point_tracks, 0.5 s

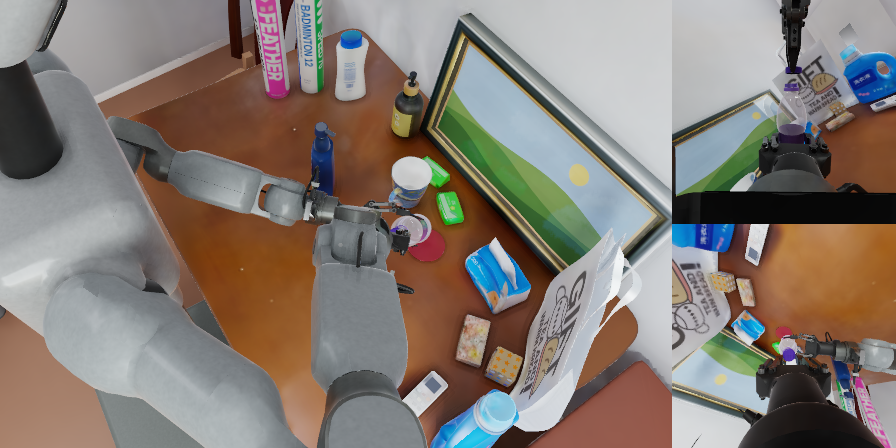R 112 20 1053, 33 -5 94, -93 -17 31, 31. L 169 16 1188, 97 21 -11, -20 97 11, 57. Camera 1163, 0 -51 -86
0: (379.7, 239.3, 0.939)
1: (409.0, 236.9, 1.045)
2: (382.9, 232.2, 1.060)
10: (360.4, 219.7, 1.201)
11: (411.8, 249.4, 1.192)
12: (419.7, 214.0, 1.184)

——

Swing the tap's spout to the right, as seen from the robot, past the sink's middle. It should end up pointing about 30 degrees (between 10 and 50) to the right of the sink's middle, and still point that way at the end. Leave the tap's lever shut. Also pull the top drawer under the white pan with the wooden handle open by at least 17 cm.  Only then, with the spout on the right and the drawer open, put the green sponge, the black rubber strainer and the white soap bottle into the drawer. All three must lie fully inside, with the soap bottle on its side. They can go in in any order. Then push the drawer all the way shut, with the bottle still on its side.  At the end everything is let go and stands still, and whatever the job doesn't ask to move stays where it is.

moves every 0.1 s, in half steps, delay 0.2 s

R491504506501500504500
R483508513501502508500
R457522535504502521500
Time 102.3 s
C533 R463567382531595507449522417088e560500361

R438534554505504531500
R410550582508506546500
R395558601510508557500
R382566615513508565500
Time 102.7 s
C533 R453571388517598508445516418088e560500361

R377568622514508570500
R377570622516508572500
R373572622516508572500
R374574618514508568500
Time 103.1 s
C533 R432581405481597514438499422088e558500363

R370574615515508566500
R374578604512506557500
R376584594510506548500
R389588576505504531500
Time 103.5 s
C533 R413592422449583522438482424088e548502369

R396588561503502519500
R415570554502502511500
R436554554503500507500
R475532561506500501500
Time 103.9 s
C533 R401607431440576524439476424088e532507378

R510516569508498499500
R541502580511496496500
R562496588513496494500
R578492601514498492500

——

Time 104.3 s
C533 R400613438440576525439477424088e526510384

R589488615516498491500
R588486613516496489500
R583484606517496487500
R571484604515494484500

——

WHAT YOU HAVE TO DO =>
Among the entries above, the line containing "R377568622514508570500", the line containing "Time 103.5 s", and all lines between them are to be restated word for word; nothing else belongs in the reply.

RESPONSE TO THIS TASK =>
R377568622514508570500
R377570622516508572500
R373572622516508572500
R374574618514508568500
Time 103.1 s
C533 R432581405481597514438499422088e558500363

R370574615515508566500
R374578604512506557500
R376584594510506548500
R389588576505504531500
Time 103.5 s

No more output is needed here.